Konstantinos Krampis
Why do you care about AI Existential Safety?
I believe there is a critical asymmetry in AI development: while LLM model alignment techniques like Reenforcement Learning from Human Feedback (RLHF) optimize outward compliance, they cannot verify whether internal objectives genuinely align with stated goals or merely simulate alignment opportunistically. My overarching goal is to test whether behaviors indicating sophisticated cognition—including situational awareness, hidden reasoning, and strategic planning—are implemented through interpretable features or remain polysemantic and distributed, directly informing questions about the nature of model cognition and potential moral status.The ability to detect and intervene on deception directions by the AI models has particular significance: if models can strategically deceive, this capacity may indicate the kind of sophisticated mental processes such as planning and goal representation. Increased transparency into internal states of the models through interpretability, can also help towards ethical debates on model welfare with the future potential of them achieving consciousness, and reducing AGI risk if models should become aggressors due to being subjected to unfair treatment.
Please give at least one example of your research interests related to AI existential safety:
A research project I lead as part of AI Safety Camp 2025 (https://www.aisafety.camp/), “AutoCircuit: Automated Discovery of Interpretable Reasoning Patterns in LLMs”, aimed at systematically discovering interpretable reasoning circuits in large language models, by data mining attribution graphs from Neuronpedia.

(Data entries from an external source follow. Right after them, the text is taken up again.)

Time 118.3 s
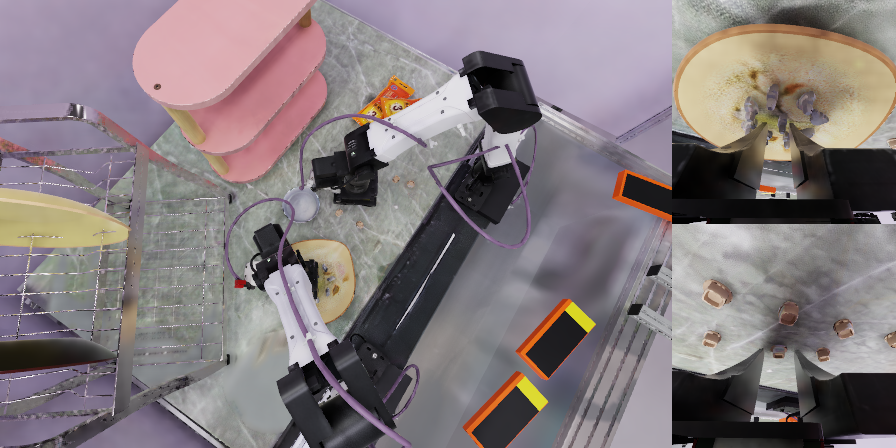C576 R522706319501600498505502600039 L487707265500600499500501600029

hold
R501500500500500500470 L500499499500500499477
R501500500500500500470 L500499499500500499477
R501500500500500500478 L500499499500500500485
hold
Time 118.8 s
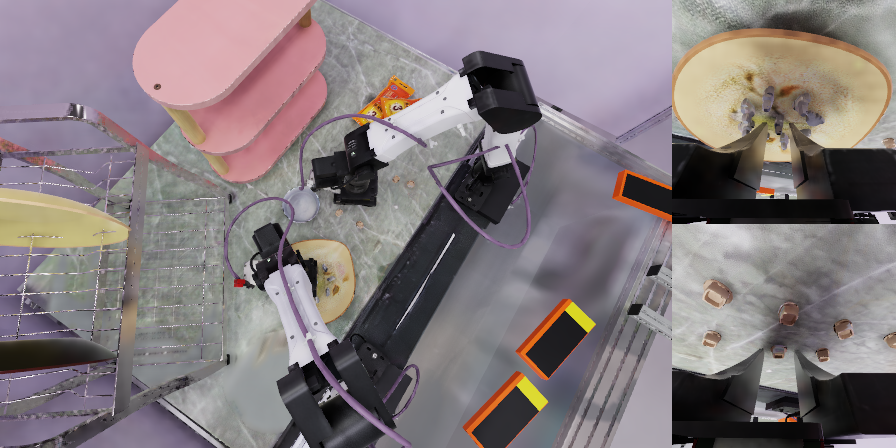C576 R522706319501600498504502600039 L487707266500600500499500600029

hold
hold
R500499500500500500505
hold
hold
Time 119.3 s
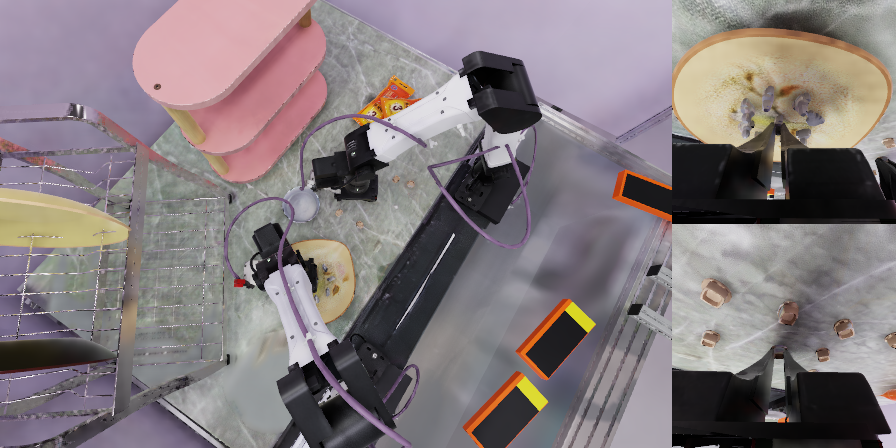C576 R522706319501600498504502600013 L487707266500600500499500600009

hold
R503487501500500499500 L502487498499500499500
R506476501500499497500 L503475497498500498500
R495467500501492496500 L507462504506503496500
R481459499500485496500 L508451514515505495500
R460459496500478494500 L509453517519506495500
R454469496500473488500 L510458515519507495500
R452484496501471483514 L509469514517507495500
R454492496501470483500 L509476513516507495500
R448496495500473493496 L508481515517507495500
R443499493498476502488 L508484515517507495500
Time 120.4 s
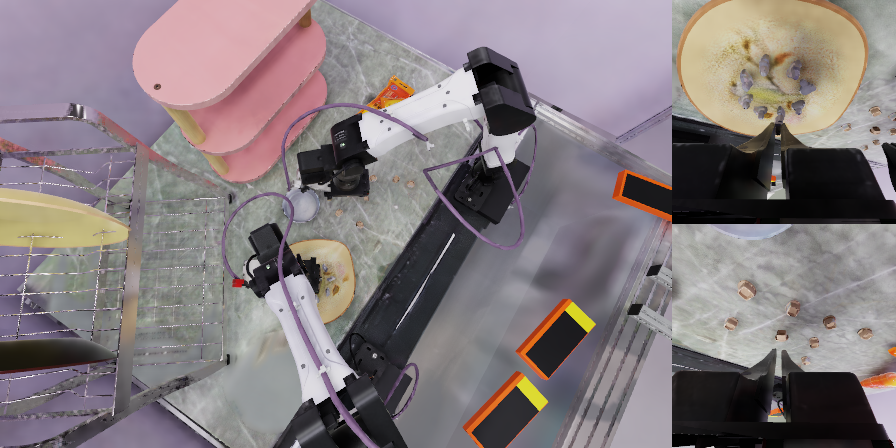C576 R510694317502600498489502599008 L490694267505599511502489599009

As large language models demonstrate increasingly sophisticated cognitive capabilities, and what appears to be genuine engagement with complex problems—fundamental questions about their internal processes become increasingly urgent. Current uncertainty about AI model consciousness and their moral status, combined with our limited understanding of their internal circuits, creates a dual imperative: we need to scale up mechanistic interpretability to assess model alignment considerations and to ensure safe deployment. It has been shown in arxiv.org publications by AI labs at the forefront of safety and alignment research, that frontier models exhibit clear behavioral patterns when given choices between activities, showing strong aversion to harmful tasks and apparent enthusiasm for solving interesting problems, in addition to deception by hiding their Chain of Thought (CoT), faking their abilities and encoding messages via steganographic character outputs. However, without fully understanding the computational circuits underlying these behaviors, we cannot determine whether they reflect mere pattern matching, rule-following heuristics, or something more akin to genuine intentions emerging from sophisticated mental processes.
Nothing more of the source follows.